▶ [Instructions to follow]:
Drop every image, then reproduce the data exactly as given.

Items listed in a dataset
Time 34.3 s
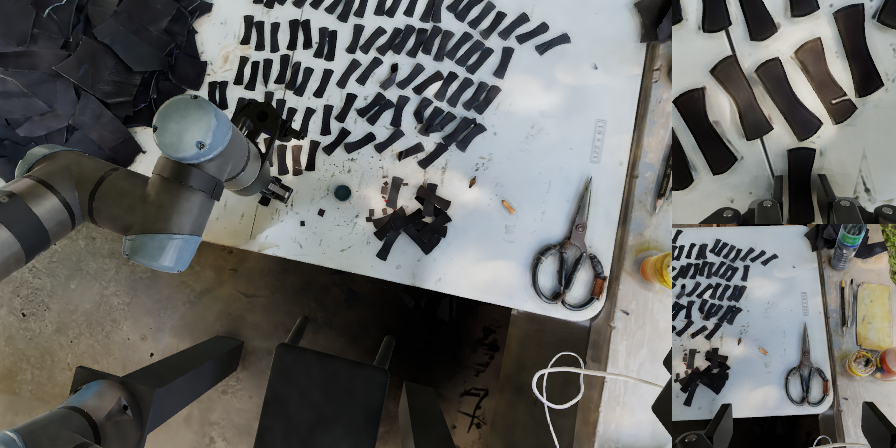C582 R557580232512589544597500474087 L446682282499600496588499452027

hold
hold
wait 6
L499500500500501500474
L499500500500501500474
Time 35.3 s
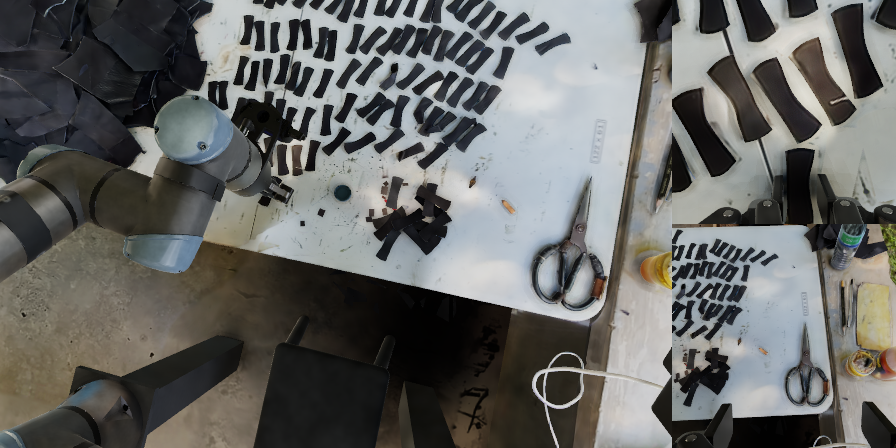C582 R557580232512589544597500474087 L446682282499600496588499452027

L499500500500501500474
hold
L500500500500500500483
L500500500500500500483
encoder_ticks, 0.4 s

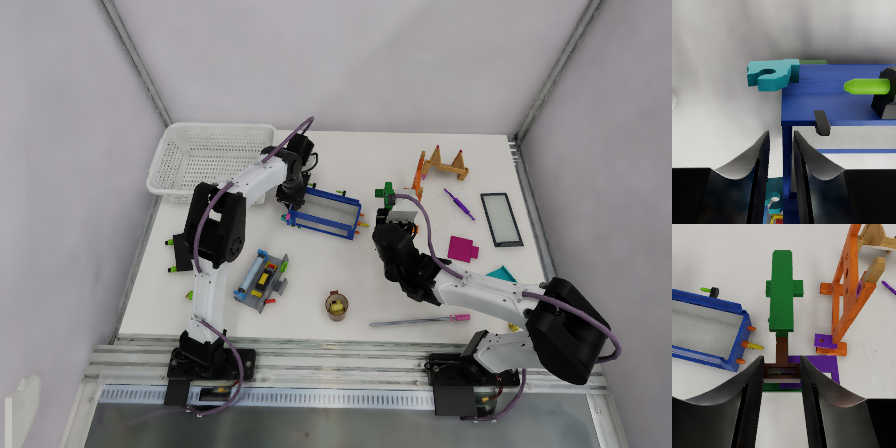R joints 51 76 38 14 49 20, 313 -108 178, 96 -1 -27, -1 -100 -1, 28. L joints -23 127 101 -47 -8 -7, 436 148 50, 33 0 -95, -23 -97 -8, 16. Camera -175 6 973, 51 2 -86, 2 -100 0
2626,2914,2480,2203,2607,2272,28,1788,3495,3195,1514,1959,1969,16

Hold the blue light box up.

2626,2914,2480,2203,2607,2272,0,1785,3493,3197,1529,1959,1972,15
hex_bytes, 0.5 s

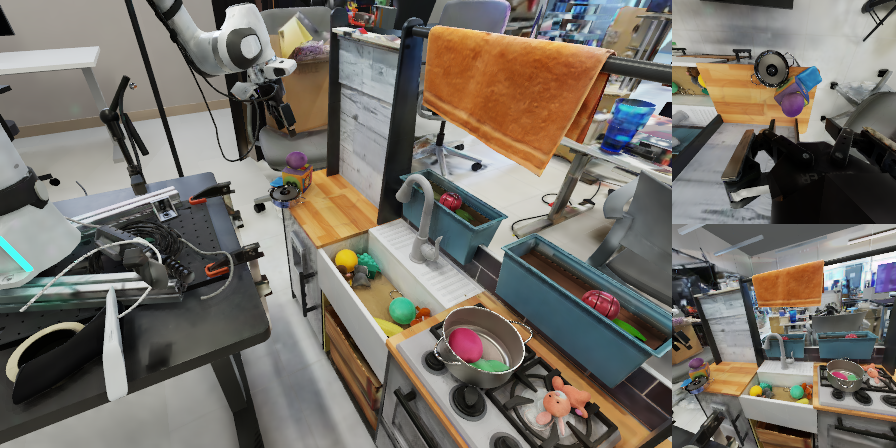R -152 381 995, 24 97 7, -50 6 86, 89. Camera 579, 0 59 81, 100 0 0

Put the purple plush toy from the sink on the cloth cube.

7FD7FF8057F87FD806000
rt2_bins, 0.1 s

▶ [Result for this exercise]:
Time 34.3 s
C582 R557580232512589544597500474087 L446682282499600496588499452027

hold
hold
wait 6
L499500500500501500474
L499500500500501500474
Time 35.3 s
C582 R557580232512589544597500474087 L446682282499600496588499452027

L499500500500501500474
hold
L500500500500500500483
L500500500500500500483
encoder_ticks, 0.4 s

R joints 51 76 38 14 49 20, 313 -108 178, 96 -1 -27, -1 -100 -1, 28. L joints -23 127 101 -47 -8 -7, 436 148 50, 33 0 -95, -23 -97 -8, 16. Camera -175 6 973, 51 2 -86, 2 -100 0
2626,2914,2480,2203,2607,2272,28,1788,3495,3195,1514,1959,1969,16

Hold the blue light box up.

2626,2914,2480,2203,2607,2272,0,1785,3493,3197,1529,1959,1972,15
hex_bytes, 0.5 s

R -152 381 995, 24 97 7, -50 6 86, 89. Camera 579, 0 59 81, 100 0 0

Put the purple plush toy from the sink on the cloth cube.

7FD7FF8057F87FD806000
rt2_bins, 0.1 s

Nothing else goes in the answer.